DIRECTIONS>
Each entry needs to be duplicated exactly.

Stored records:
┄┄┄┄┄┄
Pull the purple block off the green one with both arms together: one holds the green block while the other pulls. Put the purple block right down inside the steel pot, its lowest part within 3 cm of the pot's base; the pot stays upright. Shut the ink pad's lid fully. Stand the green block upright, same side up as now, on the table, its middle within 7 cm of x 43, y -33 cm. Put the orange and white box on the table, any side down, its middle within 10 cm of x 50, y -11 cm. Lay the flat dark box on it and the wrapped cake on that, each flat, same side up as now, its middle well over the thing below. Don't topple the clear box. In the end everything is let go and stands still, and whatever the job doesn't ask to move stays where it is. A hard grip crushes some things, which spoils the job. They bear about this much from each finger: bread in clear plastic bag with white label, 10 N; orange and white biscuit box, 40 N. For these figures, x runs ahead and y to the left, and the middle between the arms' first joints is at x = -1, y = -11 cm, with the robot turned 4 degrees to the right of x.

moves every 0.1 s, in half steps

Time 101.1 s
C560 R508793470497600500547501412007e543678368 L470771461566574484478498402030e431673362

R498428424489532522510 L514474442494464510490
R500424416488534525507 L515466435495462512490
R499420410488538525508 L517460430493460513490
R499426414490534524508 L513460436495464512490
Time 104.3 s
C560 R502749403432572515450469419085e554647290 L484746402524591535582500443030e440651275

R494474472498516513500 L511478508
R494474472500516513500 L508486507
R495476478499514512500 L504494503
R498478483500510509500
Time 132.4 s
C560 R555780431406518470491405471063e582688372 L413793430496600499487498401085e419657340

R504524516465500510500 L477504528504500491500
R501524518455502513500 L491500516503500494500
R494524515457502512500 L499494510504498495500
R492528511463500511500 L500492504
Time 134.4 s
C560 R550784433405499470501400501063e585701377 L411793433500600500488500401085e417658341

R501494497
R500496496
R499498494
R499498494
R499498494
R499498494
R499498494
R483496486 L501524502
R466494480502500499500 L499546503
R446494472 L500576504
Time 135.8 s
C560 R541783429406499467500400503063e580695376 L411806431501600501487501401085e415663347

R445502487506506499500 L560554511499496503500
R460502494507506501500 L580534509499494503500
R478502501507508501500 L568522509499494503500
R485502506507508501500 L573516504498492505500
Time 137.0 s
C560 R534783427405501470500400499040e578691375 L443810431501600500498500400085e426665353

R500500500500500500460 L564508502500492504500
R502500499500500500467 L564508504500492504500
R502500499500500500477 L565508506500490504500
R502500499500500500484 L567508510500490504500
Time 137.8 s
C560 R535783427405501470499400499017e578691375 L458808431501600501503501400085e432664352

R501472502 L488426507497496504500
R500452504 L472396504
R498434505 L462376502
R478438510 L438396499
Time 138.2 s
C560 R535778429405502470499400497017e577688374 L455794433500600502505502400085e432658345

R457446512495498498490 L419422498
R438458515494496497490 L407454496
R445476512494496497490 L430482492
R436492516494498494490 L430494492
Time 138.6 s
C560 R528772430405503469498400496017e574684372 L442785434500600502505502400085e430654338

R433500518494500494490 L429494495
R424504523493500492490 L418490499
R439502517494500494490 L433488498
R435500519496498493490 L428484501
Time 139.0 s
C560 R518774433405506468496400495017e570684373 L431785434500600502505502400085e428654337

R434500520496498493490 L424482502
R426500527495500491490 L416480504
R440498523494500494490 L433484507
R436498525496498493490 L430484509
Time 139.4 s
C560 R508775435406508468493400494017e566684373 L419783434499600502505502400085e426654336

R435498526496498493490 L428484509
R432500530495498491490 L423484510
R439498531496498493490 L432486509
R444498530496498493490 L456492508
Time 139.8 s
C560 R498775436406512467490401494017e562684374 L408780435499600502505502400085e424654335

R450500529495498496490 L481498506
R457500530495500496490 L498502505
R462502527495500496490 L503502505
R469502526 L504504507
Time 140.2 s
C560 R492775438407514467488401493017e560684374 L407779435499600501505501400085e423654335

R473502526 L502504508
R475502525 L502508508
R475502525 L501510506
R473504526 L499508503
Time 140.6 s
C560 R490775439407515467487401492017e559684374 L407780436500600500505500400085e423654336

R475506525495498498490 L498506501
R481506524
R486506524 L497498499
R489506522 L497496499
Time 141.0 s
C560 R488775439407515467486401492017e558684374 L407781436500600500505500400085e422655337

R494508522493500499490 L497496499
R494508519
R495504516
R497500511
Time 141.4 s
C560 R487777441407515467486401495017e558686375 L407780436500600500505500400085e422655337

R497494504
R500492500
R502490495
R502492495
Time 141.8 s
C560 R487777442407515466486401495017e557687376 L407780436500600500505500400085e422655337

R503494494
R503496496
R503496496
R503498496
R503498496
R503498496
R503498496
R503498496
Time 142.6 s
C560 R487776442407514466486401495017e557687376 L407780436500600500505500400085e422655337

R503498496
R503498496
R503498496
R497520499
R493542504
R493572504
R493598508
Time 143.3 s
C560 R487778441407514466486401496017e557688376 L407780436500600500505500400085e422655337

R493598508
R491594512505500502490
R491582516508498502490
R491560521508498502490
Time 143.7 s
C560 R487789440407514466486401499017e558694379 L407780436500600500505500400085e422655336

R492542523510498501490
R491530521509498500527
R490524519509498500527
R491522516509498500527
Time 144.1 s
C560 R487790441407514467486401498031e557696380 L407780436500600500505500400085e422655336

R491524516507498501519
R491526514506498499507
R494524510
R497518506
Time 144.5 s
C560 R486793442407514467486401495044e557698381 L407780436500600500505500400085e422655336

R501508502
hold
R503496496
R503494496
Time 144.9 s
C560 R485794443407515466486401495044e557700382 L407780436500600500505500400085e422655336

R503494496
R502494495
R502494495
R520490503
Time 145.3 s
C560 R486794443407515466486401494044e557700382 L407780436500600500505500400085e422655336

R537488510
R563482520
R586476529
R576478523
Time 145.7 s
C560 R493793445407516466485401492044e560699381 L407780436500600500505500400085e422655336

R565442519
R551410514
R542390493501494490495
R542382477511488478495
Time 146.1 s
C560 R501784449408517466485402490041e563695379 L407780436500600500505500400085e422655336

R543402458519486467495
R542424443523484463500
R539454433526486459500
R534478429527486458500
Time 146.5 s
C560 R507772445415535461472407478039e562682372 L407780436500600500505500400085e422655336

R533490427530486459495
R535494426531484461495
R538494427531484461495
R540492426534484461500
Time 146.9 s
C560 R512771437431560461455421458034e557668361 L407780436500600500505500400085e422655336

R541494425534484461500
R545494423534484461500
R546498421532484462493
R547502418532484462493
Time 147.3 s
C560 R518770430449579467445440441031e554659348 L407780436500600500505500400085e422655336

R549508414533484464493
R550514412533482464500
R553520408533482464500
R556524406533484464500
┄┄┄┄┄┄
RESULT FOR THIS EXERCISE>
Pull the purple block off the green one with both arms together: one holds the green block while the other pulls. Put the purple block right down inside the steel pot, its lowest part within 3 cm of the pot's base; the pot stays upright. Shut the ink pad's lid fully. Stand the green block upright, same side up as now, on the table, its middle within 7 cm of x 43, y -33 cm. Put the orange and white box on the table, any side down, its middle within 10 cm of x 50, y -11 cm. Lay the flat dark box on it and the wrapped cake on that, each flat, same side up as now, its middle well over the thing below. Don't topple the clear box. In the end everything is let go and stands still, and whatever the job doesn't ask to move stays where it is. A hard grip crushes some things, which spoils the job. They bear about this much from each finger: bread in clear plastic bag with white label, 10 N; orange and white biscuit box, 40 N. For these figures, x runs ahead and y to the left, and the middle between the arms' first joints is at x = -1, y = -11 cm, with the robot turned 4 degrees to the right of x.

moves every 0.1 s, in half steps

Time 101.1 s
C560 R508793470497600500547501412007e543678368 L470771461566574484478498402030e431673362

R498428424489532522510 L514474442494464510490
R500424416488534525507 L515466435495462512490
R499420410488538525508 L517460430493460513490
R499426414490534524508 L513460436495464512490
Time 104.3 s
C560 R502749403432572515450469419085e554647290 L484746402524591535582500443030e440651275

R494474472498516513500 L511478508
R494474472500516513500 L508486507
R495476478499514512500 L504494503
R498478483500510509500
Time 132.4 s
C560 R555780431406518470491405471063e582688372 L413793430496600499487498401085e419657340

R504524516465500510500 L477504528504500491500
R501524518455502513500 L491500516503500494500
R494524515457502512500 L499494510504498495500
R492528511463500511500 L500492504
Time 134.4 s
C560 R550784433405499470501400501063e585701377 L411793433500600500488500401085e417658341

R501494497
R500496496
R499498494
R499498494
R499498494
R499498494
R499498494
R483496486 L501524502
R466494480502500499500 L499546503
R446494472 L500576504
Time 135.8 s
C560 R541783429406499467500400503063e580695376 L411806431501600501487501401085e415663347

R445502487506506499500 L560554511499496503500
R460502494507506501500 L580534509499494503500
R478502501507508501500 L568522509499494503500
R485502506507508501500 L573516504498492505500
Time 137.0 s
C560 R534783427405501470500400499040e578691375 L443810431501600500498500400085e426665353

R500500500500500500460 L564508502500492504500
R502500499500500500467 L564508504500492504500
R502500499500500500477 L565508506500490504500
R502500499500500500484 L567508510500490504500
Time 137.8 s
C560 R535783427405501470499400499017e578691375 L458808431501600501503501400085e432664352

R501472502 L488426507497496504500
R500452504 L472396504
R498434505 L462376502
R478438510 L438396499
Time 138.2 s
C560 R535778429405502470499400497017e577688374 L455794433500600502505502400085e432658345

R457446512495498498490 L419422498
R438458515494496497490 L407454496
R445476512494496497490 L430482492
R436492516494498494490 L430494492
Time 138.6 s
C560 R528772430405503469498400496017e574684372 L442785434500600502505502400085e430654338

R433500518494500494490 L429494495
R424504523493500492490 L418490499
R439502517494500494490 L433488498
R435500519496498493490 L428484501
Time 139.0 s
C560 R518774433405506468496400495017e570684373 L431785434500600502505502400085e428654337

R434500520496498493490 L424482502
R426500527495500491490 L416480504
R440498523494500494490 L433484507
R436498525496498493490 L430484509
Time 139.4 s
C560 R508775435406508468493400494017e566684373 L419783434499600502505502400085e426654336

R435498526496498493490 L428484509
R432500530495498491490 L423484510
R439498531496498493490 L432486509
R444498530496498493490 L456492508
Time 139.8 s
C560 R498775436406512467490401494017e562684374 L408780435499600502505502400085e424654335

R450500529495498496490 L481498506
R457500530495500496490 L498502505
R462502527495500496490 L503502505
R469502526 L504504507
Time 140.2 s
C560 R492775438407514467488401493017e560684374 L407779435499600501505501400085e423654335

R473502526 L502504508
R475502525 L502508508
R475502525 L501510506
R473504526 L499508503
Time 140.6 s
C560 R490775439407515467487401492017e559684374 L407780436500600500505500400085e423654336

R475506525495498498490 L498506501
R481506524
R486506524 L497498499
R489506522 L497496499
Time 141.0 s
C560 R488775439407515467486401492017e558684374 L407781436500600500505500400085e422655337

R494508522493500499490 L497496499
R494508519
R495504516
R497500511
Time 141.4 s
C560 R487777441407515467486401495017e558686375 L407780436500600500505500400085e422655337

R497494504
R500492500
R502490495
R502492495
Time 141.8 s
C560 R487777442407515466486401495017e557687376 L407780436500600500505500400085e422655337

R503494494
R503496496
R503496496
R503498496
R503498496
R503498496
R503498496
R503498496
Time 142.6 s
C560 R487776442407514466486401495017e557687376 L407780436500600500505500400085e422655337

R503498496
R503498496
R503498496
R497520499
R493542504
R493572504
R493598508
Time 143.3 s
C560 R487778441407514466486401496017e557688376 L407780436500600500505500400085e422655337

R493598508
R491594512505500502490
R491582516508498502490
R491560521508498502490
Time 143.7 s
C560 R487789440407514466486401499017e558694379 L407780436500600500505500400085e422655336

R492542523510498501490
R491530521509498500527
R490524519509498500527
R491522516509498500527
Time 144.1 s
C560 R487790441407514467486401498031e557696380 L407780436500600500505500400085e422655336

R491524516507498501519
R491526514506498499507
R494524510
R497518506
Time 144.5 s
C560 R486793442407514467486401495044e557698381 L407780436500600500505500400085e422655336

R501508502
hold
R503496496
R503494496
Time 144.9 s
C560 R485794443407515466486401495044e557700382 L407780436500600500505500400085e422655336

R503494496
R502494495
R502494495
R520490503
Time 145.3 s
C560 R486794443407515466486401494044e557700382 L407780436500600500505500400085e422655336

R537488510
R563482520
R586476529
R576478523
Time 145.7 s
C560 R493793445407516466485401492044e560699381 L407780436500600500505500400085e422655336

R565442519
R551410514
R542390493501494490495
R542382477511488478495
Time 146.1 s
C560 R501784449408517466485402490041e563695379 L407780436500600500505500400085e422655336

R543402458519486467495
R542424443523484463500
R539454433526486459500
R534478429527486458500
Time 146.5 s
C560 R507772445415535461472407478039e562682372 L407780436500600500505500400085e422655336

R533490427530486459495
R535494426531484461495
R538494427531484461495
R540492426534484461500
Time 146.9 s
C560 R512771437431560461455421458034e557668361 L407780436500600500505500400085e422655336

R541494425534484461500
R545494423534484461500
R546498421532484462493
R547502418532484462493
Time 147.3 s
C560 R518770430449579467445440441031e554659348 L407780436500600500505500400085e422655336

R549508414533484464493
R550514412533482464500
R553520408533482464500
R556524406533484464500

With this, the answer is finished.